Okay. Well, talking about the Superform application, first of all. The forecast volumes under the new contracts are really quite exciting. And provided that they happen in the way that's been indicated, we should see an increase in the revenues out of that business. It is something which is scheduled to impact the second half of next year. That's when the production is scheduled to start. So we won't see the benefit until then. We get benefit from selling tooling, and then there's a gap until the start of production. So we would expect to see an uplift in the results from our Superform business in the second half of next year. And certainly, from a profitability point of view, I would expect that to add at least $1 million to the operating profit in 2017, obviously with a higher run rate as you go into 2018. That's something that we've been looking to do to increase the run rate of Superform for some time. It's basically been capacity-constrained. But with the work that we've done on reducing cycle times and the investments that we're putting in to aid its capacity, we do think that, that is entirely feasible. The new business which we have won is scheduled to deliver that sort of scale of improvement. In the nature of that industry and of our business, we're not usually selling a complete set of panel work for a vehicle. We sell panels, or door assemblies, in this case, for Ferrari based on the particular design on whether it fits our process. So if there is any particularly deep-drawn [ph] aspects, then that favors us. The Ferrari-type volumes are very much in our sweet spot. The full [ph] benefit, of course, is that Ferrari tend to be very, very accurate in terms of the number of cars that they sell. Because they have a very large order book and are very disciplined about chiming [ph] their model base.
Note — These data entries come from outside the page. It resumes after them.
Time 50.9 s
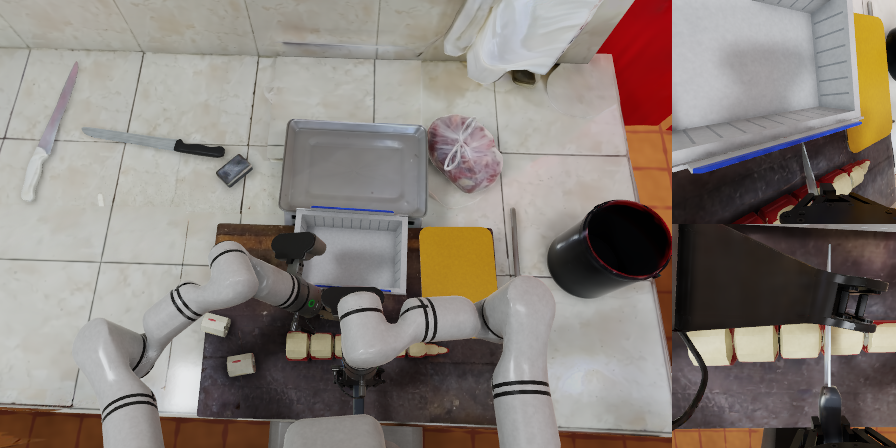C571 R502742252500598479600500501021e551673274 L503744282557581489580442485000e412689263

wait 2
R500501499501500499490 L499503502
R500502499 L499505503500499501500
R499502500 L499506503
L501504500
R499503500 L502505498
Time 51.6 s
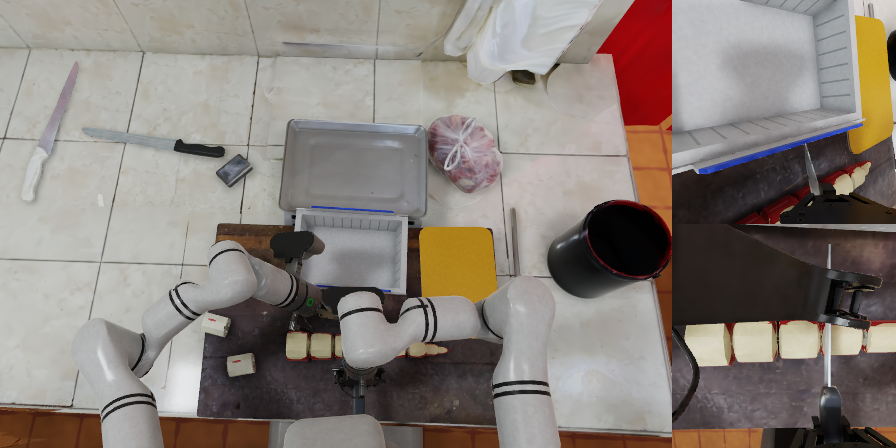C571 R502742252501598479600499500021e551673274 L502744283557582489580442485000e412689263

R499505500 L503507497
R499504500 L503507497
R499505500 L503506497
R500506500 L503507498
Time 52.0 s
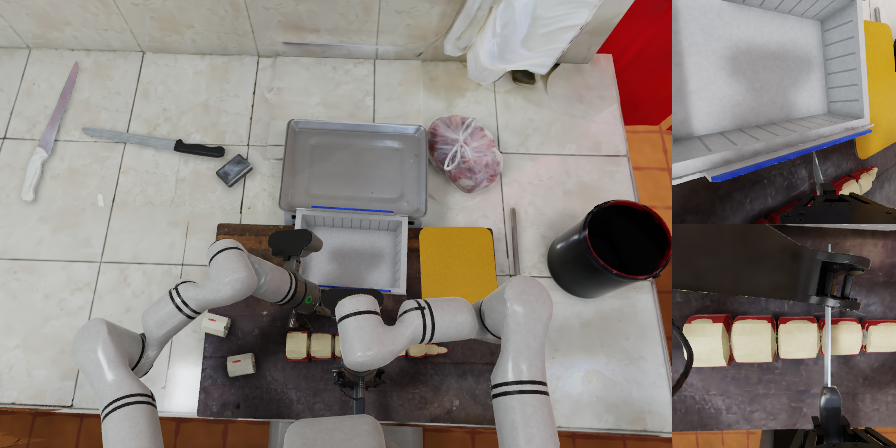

So we've got a high degree of confidence that, that will happen next year. Albeit that in the automotive sector it's always possible for things to slip by a few months, but we're very confident that it will happen. Sadly, since I've taken so long to answer that part of the question, I forgot what the first part was.

Andrew Beaden

Analyst · KeyBanc.

Stent.

Brian Purves

Analyst · KeyBanc.

The stent, yes. The statement that we got -- I mean, it was really a very big moment for us. But if you'll imagine, in the launch phase, it's pretty small beer. But it's important from our point of view, because it's the start of a revenue stream, of a royalty stream, which obviously in its nature comes in at 100% margin. And we're obviously entirely dependent on how successful BIOTRONIK are with that product. But while we are not medics, the early indications seem extremely promising. We have results seem to be very good to us. And so I'd be very disappointed if that didn't turn into a material revenue stream over the next couple of years. I do expect it to be a significant positive benefit in 2017. The statement was important to us because it sets down there in black and white what the financial arrangements are between us. And everything was entirely in line with what we expected. It's just nice to get that one under our belt.

Philip Gibbs

Analyst · KeyBanc.

So just to reiterate on that, Brian, you are anticipating that the stent business will be nice incremental contributor to next year?

Brian Purves

Analyst · KeyBanc.

Yes, when I said there were a number of things now in the market or in the schedule for 2017, the stent was certainly in there, as indeed is the Superform increasing capacity, and a couple of other medical products that we have -- have had a long gestation period. So I do think that in 2017, we should start to see in aggregate and progressive event.

Operator

Operator

At this time, there are no further questions in queue. I will now turn the conference back to Mr. Brian Purves for closing remarks. This concludes today's conference call. You may now disconnect.